Microinjection into the Caenorhabditis elegans embryo using an uncoated glass needle enables cell lineage visualization and reveals cell-non-autonomous adhesion control

Mapping Intimacies ◽

10.1101/406991 ◽

2018 ◽

Author(s):

Yohei Kikuchi ◽

Akatsuki Kimura

Keyword(s):

Caenorhabditis Elegans ◽

Cell Biology ◽

Cell Lineage ◽

Special Equipment ◽

Cell Stage ◽

C Elegans ◽

Carbon Coated ◽

A Cell ◽

Glass Needle ◽

Time Specific

AbstractMicroinjection is a useful method in cell biology, with which exogenous substances are introduced into a cell in a location- and time-specific manner. The Caenorhabditis elegans embryo is an important model system for cell and developmental biology. Applying microinjection to the C. elegans embryo had been difficult due to the rigid eggshell surrounding the embryo. In 2013, microinjection method using a carbon-coated quartz needle for the C. elegans embryo was reported.

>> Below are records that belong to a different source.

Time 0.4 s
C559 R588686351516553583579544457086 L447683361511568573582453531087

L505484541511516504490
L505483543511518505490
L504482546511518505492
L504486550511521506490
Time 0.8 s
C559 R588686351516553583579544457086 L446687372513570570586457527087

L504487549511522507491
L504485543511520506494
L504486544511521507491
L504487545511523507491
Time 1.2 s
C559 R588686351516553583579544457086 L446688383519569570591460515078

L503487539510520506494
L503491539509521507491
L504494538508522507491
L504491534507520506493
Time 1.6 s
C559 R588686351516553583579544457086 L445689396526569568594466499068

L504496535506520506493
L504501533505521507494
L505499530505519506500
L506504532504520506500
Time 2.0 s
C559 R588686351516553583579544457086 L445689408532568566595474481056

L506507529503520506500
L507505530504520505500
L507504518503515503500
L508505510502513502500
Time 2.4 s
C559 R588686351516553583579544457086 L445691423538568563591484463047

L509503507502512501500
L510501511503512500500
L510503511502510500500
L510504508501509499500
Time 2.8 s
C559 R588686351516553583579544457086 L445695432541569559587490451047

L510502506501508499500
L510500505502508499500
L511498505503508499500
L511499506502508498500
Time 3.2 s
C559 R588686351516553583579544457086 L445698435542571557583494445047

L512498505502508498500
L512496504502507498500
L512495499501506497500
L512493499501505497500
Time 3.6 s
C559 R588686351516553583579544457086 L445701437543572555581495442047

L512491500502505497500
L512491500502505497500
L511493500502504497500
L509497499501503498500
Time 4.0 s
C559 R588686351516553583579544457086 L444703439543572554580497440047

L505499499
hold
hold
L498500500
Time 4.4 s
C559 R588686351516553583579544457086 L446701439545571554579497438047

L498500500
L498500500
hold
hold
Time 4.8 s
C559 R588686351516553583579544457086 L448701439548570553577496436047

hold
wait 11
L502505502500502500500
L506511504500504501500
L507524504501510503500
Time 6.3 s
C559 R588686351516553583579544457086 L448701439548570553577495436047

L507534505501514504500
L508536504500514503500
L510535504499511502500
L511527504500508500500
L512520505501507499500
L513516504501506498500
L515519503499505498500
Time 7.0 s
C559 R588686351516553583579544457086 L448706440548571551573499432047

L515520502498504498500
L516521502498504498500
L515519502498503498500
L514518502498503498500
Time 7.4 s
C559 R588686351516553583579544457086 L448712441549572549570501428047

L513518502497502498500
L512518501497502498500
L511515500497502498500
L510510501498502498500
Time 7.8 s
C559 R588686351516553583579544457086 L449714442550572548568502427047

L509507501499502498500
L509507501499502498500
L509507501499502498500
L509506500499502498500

To prepare the needle, unfortunately, special equipment is required and thus a limited number of researchers can use this method. In this study, we established a method for the microinjection of drugs, dyes, and microbeads into the C. elegans embryo using an uncoated glass needle that can be produced in a general laboratory. This method enabled us to easily detect cell lineage up to adult stages by injecting a fluorescent dye into a blastomere. We also found a cell-non-autonomous control mechanism of cell adhesion; specifically, the injection of an actin inhibitor into one cell at the 2-cell stage enhanced adhesion between daughter cells of the other cell. Our microinjection method is expected to be used for broad studies and could facilitate various discoveries using C. elegans.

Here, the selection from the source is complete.